One of the many scientific successes of young-earth creationism involves planetary magnetic fields. In 1984, Dr. Russell Humphreys produced a model of planetary magnetic fields that not only explained the data that were available at the time, but it also made several predictions.1 Over the years, many of those predictions have been borne out by the data (see here and here, for example). Compare this to the old-earth theory, which continues to struggle in accommodating the data that we already know (see here and here, for example).
Not content to rest on his laurels, Dr. Humphreys has continued to use his successful model to make more predictions. One of his recent predictions involved what MESSENGER (the latest unmanned spacecraft to visit Mercury) would learn when it measured Mercury’s magnetic field. The last spacecraft to visit Mercury was Mariner 10 back in 1974-1975, and based on some assumptions, it was able to measure Mercury’s magnetic field. Since that measurement was made more than 35 years ago, and since the young-earth model predicts that all planetary magnetic fields should decay fairly rapidly, Humphreys used his young-earth model to predict that Mercury’s magnetic field should have decayed by 4-6 percent since Mariner 10’s previous measurement. By contrast, the old-earth model predicted no measurable change.
Nearly five months ago, I wrote about the scientific paper that had been written regarding MESSENGER’s measurement. The main conclusion from the paper was that the shape of Mercury’s magnetic field is completely unlike what was assumed in the Mariner 10 measurement. As a result, I concluded that the new measurement could not be compared to the old one. That, of course, was a disappointing conclusion, since I was very interested in finding if the young-earth planetary magnetic field model was successful in yet another one of its predictions.

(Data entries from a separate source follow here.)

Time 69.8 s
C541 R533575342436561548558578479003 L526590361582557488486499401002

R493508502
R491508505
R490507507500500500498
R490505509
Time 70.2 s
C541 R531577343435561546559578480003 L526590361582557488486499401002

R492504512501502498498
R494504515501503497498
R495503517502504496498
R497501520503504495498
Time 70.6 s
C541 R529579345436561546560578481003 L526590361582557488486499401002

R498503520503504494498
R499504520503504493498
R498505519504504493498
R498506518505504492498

Interestingly enough, the first comment on the post suggested that the old Mariner 10 data should be reanalyzed now that we know the shape of Mercury’s magnetic field. That way, a proper comparison of the two measurements could be made. At the time, I suggested that the raw data probably still existed, but it might be hard to retrieve because of the changes that had taken place in computer technology. As a result, I wasn’t sure whether or not such a reanalysis could be done.

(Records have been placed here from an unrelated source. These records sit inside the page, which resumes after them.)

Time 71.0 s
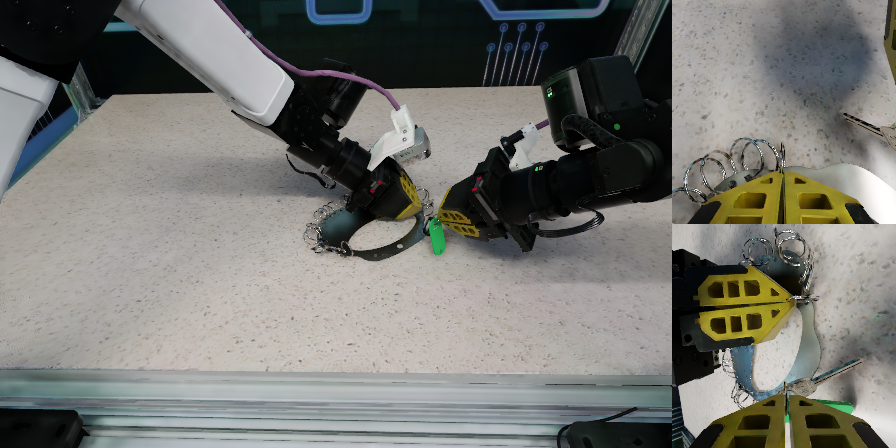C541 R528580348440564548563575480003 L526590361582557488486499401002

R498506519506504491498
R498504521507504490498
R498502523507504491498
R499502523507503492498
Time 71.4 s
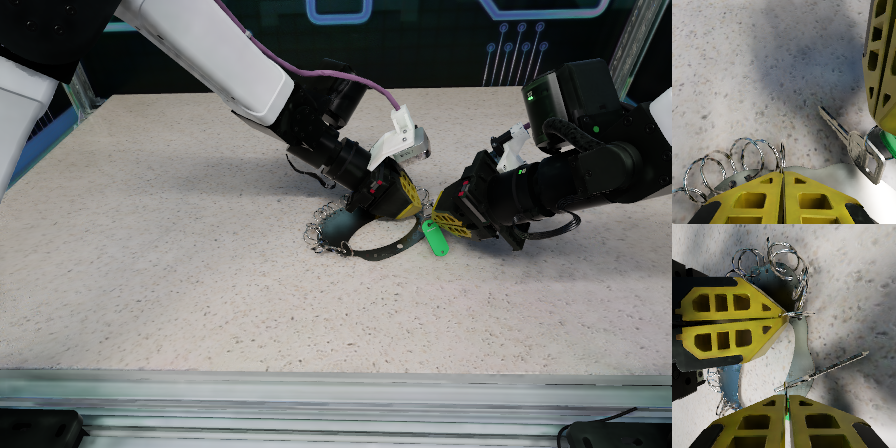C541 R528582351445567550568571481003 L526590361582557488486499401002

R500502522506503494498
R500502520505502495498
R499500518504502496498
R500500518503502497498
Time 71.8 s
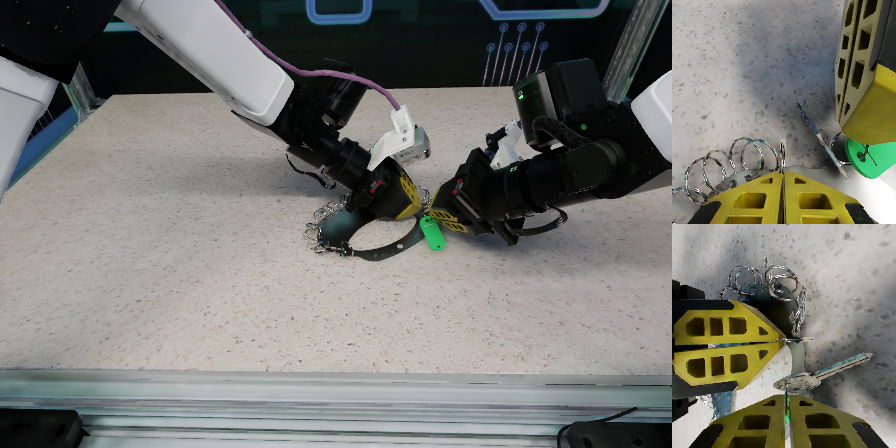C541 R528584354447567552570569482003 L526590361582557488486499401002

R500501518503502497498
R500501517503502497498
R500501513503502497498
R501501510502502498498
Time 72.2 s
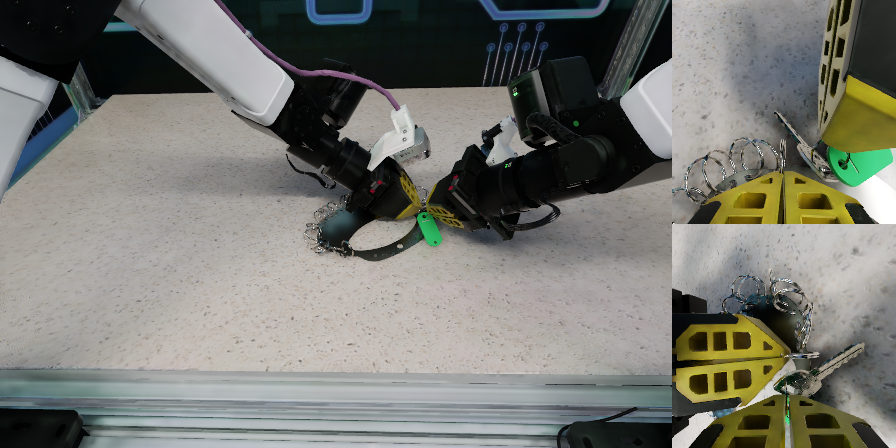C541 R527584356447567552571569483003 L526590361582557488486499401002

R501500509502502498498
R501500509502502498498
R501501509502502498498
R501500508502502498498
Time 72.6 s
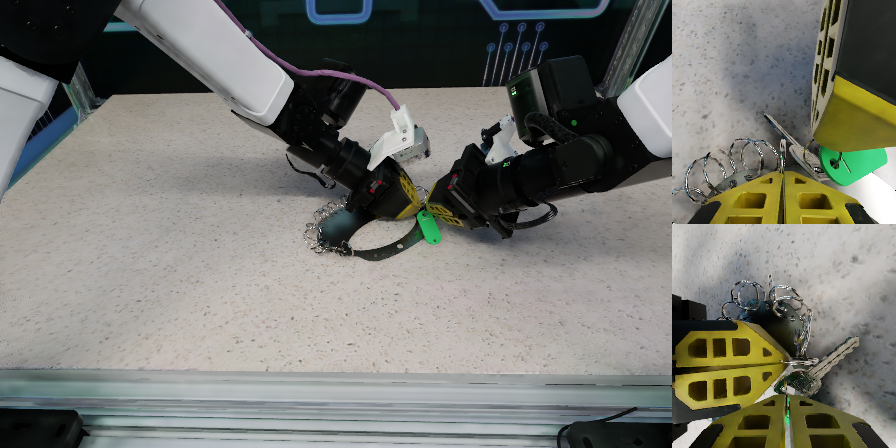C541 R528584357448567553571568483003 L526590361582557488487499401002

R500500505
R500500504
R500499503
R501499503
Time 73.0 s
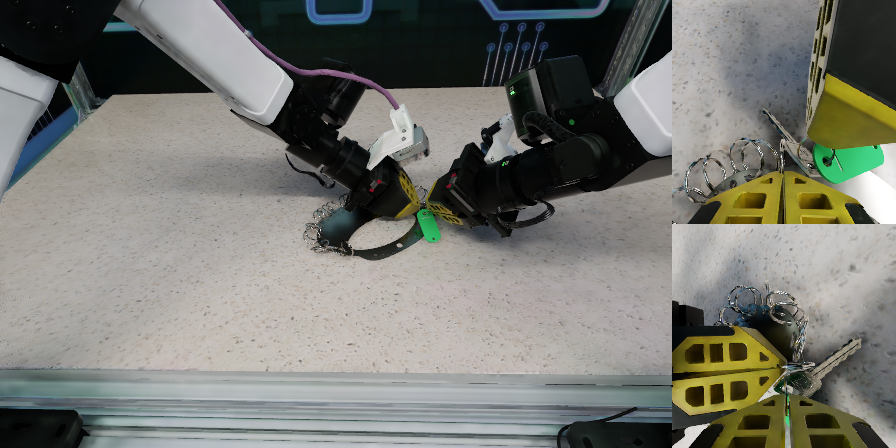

Well, even though a reanalysis of the raw data hasn’t been done, Dr. Humphreys has done the next best thing, and it does seem that the data at least partially confirm his prediction.
Dr. Humphreys does not have access to the raw Mariner 10 data. However, like all of us, he does have access to the original paper that reported the result.2 In order to make a somewhat reasonable comparison, he found the maximum magnetic field strength measured by Mariner 10 in 1975 and noted the latitude of Mariner 10 and its distance from Mercury at closest approach. In other words, he found Mariner 10’s maximum value and the perspective it had when it probably made that measurement. He then looked at the MESSENGER paper and determined the maximum value that MESSENGER had measured as well as its latitude and distance from Mercury when that measurement was made. In other words, he also found MESSENGER’S maximum value and the perspective it had when it made that measurement.
He then used the shape of the magnetic field as determined by MESSENGER to determine what MESSENGER would have seen if it been at the same latitude and distance from Mercury as Mariner 10 had been. In other words, he used the shape of the magnetic field as determined by MESSENGER to “change MESSENGER’s perspective” to the same perspective that Mariner 10 had. When he did that, he found that Mariner 10’s measurement was 7.8% +/- 0.8% higher than what MESSENGER would have measured had it matched Mariner 10’s flight pattern.3
Now admittedly, this comparison is far from perfect. Rather than looking at the raw data, Dr. Humphreys was forced to read from graphs and make certain assumptions. For example, he had to assume that Mariner 10’s maximum measurement was made at its closest approach. He also had to assume that Mercury’s magnetic field shape had not changed significantly in more than 35 years. Nevertheless, given what is available, it is the best that can be done right now. Based on that, then, Mercury’s magnetic field has declined since 1975.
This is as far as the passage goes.